Second-term GOP lawmaker would join wave of pending departures from Congress

Rep. Pat Fallon, R-Texas, is seen on the House steps of the  Capitol on Dec. 6, 2022.
Rep. Pat Fallon, R-Texas, is seen on the House steps of the Capitol on Dec. 6, 2022. (Tom Williams/CQ Roll Call)

Texas Republican Pat Fallon is expected to depart the House to seek his previous seat in the Texas Senate. Fallon, who has not yet officially announced his departure, is just under a year into his second term in Congress.

The move comes on the same day that Rep. Michael C. Burgess, a fellow Texas Republican from the Dallas area, announced his retirement.

The Texas Tribune was first to report news of Fallon’s expected departure.The Texas outlet reported that Fallon filed to be a candidate for Texas State Senate District 30, a seat that opened after its incumbent, Republican Drew Springer, announced he would not run again.

Fallon’s office did not respond to a request for comment on his decision, which Fallon confirmed to the Texas Tribune in an interview.

With no timeline announced, Fallon could finish the remainder of his sophomore term in Congress.

A member of the Armed Services and Oversight and Accountability committees, Fallon has been a vocal critic of the Biden administration’s handling of the southern border. Shortly after the GOP gained control of the House in January, Fallon filed articles of impeachment against Homeland Security Secretary Alejandro Mayorkas.

The measure accuses Mayorkas of failing to enforce federal immigration laws and threatening U.S. national security, calling attention to the secretary’s attempts to overturn several Trump-era immigration policies. The House on Monday sidestepped a similar resolution offered by Georgia Republican Marjorie Taylor Greene, voting 209-201 to send the measure to the Homeland Security Committee.

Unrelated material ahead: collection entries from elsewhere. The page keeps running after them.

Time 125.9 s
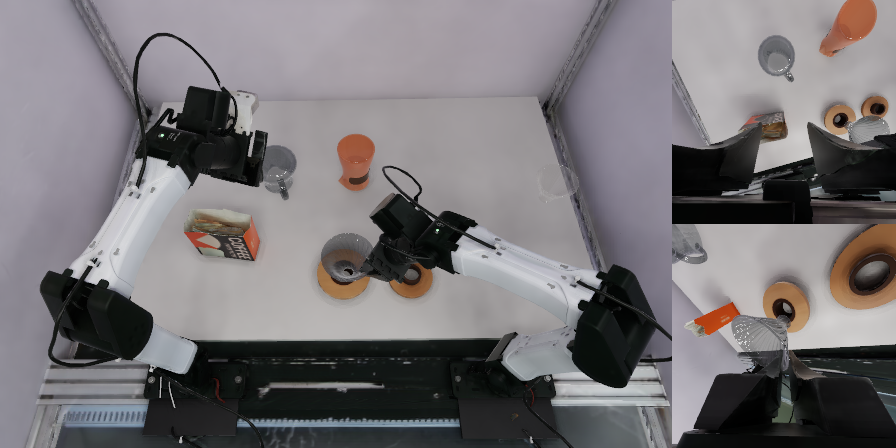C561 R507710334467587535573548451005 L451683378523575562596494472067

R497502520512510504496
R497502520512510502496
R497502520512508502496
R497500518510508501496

Fallon consistently votes with his party. In 2021, he voted 100 percent of the time with House Republicans in party-line votes and 98 percent in 2022, according to a CQ Roll Call analysis of roll call votes on the House floor.

During his first term in Congress, he ran into some potential ethics issues. The Office of Congressional Ethics noted in May 2022 there was “substantial reason to believe” Fallon had violated federal law by failing to properly report stock trades in a timely manner, citing 122 transactions at a value between $9 million and $21 million in 2021.

However the House Ethics Committee voted unanimously to dismiss OCE’s referral, saying there was not clear evidence that the errors were knowing or willful.

Born in Massachusetts, Fallon attended the University of Massachusetts before transferring to the University of Notre Dame, where he was a reserve player on the Fighting Irish football team during the team’s 1988 NCAA championship season under legendary coach Lou Holtz.

After earning his commission through the Air Force ROTC, Fallon was posted to Sheppard Air Force Base in Wichita Falls, Texas. He managed an apparel company after his military service.

Fallon’s political career started as a member of the Frisco City Council and he was elected to the Texas House. He moved to the Texas Senate in 2019. Soon after, the GOP’s precinct chairs appointed him to replace Rep. John Ratcliffe on the ballot for the 2020 election. Ratcliffe resigned to serve as the director of national intelligence during the Trump administration.

Fallon’s solidly red 4th District should remain safely in GOP hands. Fallon won by nearly 36 percentage points last year, and former President Donald Trump carried the redrawn district by 26 points two years earlier.